I don't think its ever been confirmed whether the iMac 5k uses 1 or 2 DisplayPort connections to drive its internal display, of if Apple have done something custom - all the iMacs have discrete Radeon GPUs and I'm pretty sure the current 570/575/580 support DisplayPort 1.4 so in theory it could be using a single DP1.4 link straight from the GPU. Of course, the panel would have to support DP1.3/1.4 as well.

It just shows up as "Connection type: DisplayPort" in the system report (can anybody with an older 5k or the LG 5k confirm whether that gives any clue that its using two DisplayPorts?)
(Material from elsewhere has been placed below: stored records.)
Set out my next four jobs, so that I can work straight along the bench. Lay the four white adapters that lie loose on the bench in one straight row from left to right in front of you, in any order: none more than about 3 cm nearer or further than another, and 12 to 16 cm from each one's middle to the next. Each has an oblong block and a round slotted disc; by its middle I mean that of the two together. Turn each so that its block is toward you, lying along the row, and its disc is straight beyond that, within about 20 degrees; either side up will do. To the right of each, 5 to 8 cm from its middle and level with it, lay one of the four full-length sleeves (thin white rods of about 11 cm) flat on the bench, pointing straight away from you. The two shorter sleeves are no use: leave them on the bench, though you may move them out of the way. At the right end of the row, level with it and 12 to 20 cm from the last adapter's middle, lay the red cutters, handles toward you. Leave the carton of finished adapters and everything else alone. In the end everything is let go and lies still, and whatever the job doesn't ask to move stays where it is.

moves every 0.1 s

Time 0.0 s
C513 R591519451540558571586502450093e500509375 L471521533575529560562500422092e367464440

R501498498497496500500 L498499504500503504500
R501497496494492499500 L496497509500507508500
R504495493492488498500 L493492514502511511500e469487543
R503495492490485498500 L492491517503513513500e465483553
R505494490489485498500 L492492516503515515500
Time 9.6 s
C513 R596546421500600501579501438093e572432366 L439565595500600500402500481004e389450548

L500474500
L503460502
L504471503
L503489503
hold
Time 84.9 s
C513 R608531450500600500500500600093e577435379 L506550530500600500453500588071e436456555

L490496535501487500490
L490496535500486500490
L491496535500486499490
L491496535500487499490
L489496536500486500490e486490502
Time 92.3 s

The two bottlenecks seem to be (a) Intel's integrated GPUs not supporting DP1.3/1.4 - which shouldn't affect the 27" iMacs and (b) Thunderbolt 3 not supporting DP1.3/1.4.

That definitely means that 5k Thunderbolt displays can't use DP1.3 - they use two "virtual" DP1.2 cables but they both fit down a 40Gbps thunderbolt 3 link so there's only one physical cable.

I assume that - since the Mac's TB3/USB-C ports are driven by the Thunderbolt 3 controller - this also means that the ports can't use DP1.3/1.4 in USB-C "DisplayPort Alt Mode" (which is what you get with a USB-C display or a USB-to-DisplayPort/HDMI cable) even though the USB-C/VESA specs allow that. Which is a pity, because it pretty much cripples USB-C for use with 5k (no-go) or 4k @ 60Hz (works but uses all 4 high-speed lanes, leaving only USB 2 for docking).

Of course, on the iMac, Apple could just stop faffing around with USB-C and bung a DisplayPort output or two on the back hooked straight to the GPU. This one-socket-for-everything malarky may be great on tablets and ultrabooks but it is pointless on desktops.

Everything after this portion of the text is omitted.